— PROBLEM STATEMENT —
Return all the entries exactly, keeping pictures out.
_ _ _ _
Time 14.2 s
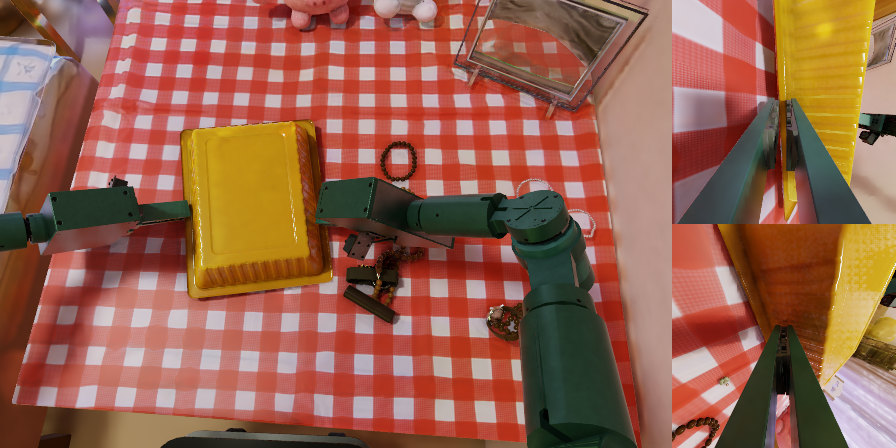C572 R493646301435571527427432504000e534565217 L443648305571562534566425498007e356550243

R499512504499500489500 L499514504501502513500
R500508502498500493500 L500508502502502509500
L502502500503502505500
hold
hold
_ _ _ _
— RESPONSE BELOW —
Time 14.2 s
C572 R493646301435571527427432504000e534565217 L443648305571562534566425498007e356550243

R499512504499500489500 L499514504501502513500
R500508502498500493500 L500508502502502509500
L502502500503502505500
hold
hold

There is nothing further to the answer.